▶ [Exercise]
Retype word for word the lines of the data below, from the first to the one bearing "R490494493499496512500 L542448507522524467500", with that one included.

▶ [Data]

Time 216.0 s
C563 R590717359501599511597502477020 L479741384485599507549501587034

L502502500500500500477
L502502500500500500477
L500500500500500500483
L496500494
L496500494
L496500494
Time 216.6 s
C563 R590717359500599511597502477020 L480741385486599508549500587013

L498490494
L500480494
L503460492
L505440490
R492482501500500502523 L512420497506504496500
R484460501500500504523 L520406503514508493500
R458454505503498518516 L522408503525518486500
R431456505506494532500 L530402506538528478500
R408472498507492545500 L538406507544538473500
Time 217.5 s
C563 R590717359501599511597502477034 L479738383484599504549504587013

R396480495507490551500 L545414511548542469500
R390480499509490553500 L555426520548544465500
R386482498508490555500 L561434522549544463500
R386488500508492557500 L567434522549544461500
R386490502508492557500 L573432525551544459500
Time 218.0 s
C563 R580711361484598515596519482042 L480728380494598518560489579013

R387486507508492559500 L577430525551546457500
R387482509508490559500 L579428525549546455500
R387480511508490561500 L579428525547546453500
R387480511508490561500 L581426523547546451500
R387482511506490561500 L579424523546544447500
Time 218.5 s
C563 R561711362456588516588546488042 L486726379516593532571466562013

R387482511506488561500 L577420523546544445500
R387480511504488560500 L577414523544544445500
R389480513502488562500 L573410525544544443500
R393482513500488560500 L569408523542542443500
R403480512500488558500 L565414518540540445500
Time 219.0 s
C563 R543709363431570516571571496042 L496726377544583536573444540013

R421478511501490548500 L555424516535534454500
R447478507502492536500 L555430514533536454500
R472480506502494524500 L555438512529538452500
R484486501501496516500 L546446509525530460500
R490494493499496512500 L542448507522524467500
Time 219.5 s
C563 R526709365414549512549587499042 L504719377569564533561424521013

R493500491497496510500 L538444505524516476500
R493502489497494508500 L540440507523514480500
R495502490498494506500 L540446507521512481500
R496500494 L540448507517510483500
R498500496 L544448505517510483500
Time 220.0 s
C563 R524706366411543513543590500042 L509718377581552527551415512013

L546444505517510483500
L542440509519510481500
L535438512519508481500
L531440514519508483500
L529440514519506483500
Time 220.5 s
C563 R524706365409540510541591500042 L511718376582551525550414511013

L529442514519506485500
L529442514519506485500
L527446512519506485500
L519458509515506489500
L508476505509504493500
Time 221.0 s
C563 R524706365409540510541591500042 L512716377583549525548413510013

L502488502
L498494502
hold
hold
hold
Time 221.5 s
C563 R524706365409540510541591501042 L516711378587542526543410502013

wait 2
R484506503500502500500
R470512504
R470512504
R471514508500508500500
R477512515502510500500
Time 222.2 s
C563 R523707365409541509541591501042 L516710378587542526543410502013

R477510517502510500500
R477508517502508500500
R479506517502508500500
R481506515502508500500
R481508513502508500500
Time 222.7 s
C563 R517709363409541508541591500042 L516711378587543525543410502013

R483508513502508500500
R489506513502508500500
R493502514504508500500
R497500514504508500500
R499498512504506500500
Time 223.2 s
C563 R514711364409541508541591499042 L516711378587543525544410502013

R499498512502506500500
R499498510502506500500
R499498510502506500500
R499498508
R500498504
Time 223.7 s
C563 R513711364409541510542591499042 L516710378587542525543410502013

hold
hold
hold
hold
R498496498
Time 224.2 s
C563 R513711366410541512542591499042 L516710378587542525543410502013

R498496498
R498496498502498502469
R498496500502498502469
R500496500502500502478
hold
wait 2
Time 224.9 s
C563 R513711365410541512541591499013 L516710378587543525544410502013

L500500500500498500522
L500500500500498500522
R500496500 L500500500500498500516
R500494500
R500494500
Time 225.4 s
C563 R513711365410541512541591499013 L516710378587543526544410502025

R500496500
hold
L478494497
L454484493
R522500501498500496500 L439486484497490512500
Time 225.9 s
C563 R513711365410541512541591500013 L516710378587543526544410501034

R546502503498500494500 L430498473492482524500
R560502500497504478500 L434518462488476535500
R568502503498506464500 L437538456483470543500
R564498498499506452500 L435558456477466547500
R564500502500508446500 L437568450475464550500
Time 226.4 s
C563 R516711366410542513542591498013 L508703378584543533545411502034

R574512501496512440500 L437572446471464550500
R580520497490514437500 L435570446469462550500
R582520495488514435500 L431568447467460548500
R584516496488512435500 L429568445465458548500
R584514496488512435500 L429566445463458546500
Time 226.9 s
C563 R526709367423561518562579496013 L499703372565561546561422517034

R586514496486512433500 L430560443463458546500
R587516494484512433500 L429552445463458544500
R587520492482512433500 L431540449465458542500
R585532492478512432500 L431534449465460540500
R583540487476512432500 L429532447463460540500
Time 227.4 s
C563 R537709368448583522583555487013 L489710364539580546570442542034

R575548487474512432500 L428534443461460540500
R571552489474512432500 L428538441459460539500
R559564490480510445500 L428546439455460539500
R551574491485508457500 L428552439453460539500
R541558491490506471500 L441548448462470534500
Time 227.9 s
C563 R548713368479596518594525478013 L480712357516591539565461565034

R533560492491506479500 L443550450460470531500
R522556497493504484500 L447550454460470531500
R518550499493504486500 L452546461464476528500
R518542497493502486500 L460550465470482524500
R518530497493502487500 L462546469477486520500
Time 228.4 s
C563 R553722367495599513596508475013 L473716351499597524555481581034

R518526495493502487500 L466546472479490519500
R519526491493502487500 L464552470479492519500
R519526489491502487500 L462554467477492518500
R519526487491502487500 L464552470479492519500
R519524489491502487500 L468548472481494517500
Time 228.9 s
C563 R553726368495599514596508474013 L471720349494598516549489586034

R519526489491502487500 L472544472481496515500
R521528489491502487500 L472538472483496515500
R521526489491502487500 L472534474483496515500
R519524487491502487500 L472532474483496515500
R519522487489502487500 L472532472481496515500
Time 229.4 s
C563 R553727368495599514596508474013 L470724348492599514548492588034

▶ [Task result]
Time 216.0 s
C563 R590717359501599511597502477020 L479741384485599507549501587034

L502502500500500500477
L502502500500500500477
L500500500500500500483
L496500494
L496500494
L496500494
Time 216.6 s
C563 R590717359500599511597502477020 L480741385486599508549500587013

L498490494
L500480494
L503460492
L505440490
R492482501500500502523 L512420497506504496500
R484460501500500504523 L520406503514508493500
R458454505503498518516 L522408503525518486500
R431456505506494532500 L530402506538528478500
R408472498507492545500 L538406507544538473500
Time 217.5 s
C563 R590717359501599511597502477034 L479738383484599504549504587013

R396480495507490551500 L545414511548542469500
R390480499509490553500 L555426520548544465500
R386482498508490555500 L561434522549544463500
R386488500508492557500 L567434522549544461500
R386490502508492557500 L573432525551544459500
Time 218.0 s
C563 R580711361484598515596519482042 L480728380494598518560489579013

R387486507508492559500 L577430525551546457500
R387482509508490559500 L579428525549546455500
R387480511508490561500 L579428525547546453500
R387480511508490561500 L581426523547546451500
R387482511506490561500 L579424523546544447500
Time 218.5 s
C563 R561711362456588516588546488042 L486726379516593532571466562013

R387482511506488561500 L577420523546544445500
R387480511504488560500 L577414523544544445500
R389480513502488562500 L573410525544544443500
R393482513500488560500 L569408523542542443500
R403480512500488558500 L565414518540540445500
Time 219.0 s
C563 R543709363431570516571571496042 L496726377544583536573444540013

R421478511501490548500 L555424516535534454500
R447478507502492536500 L555430514533536454500
R472480506502494524500 L555438512529538452500
R484486501501496516500 L546446509525530460500
R490494493499496512500 L542448507522524467500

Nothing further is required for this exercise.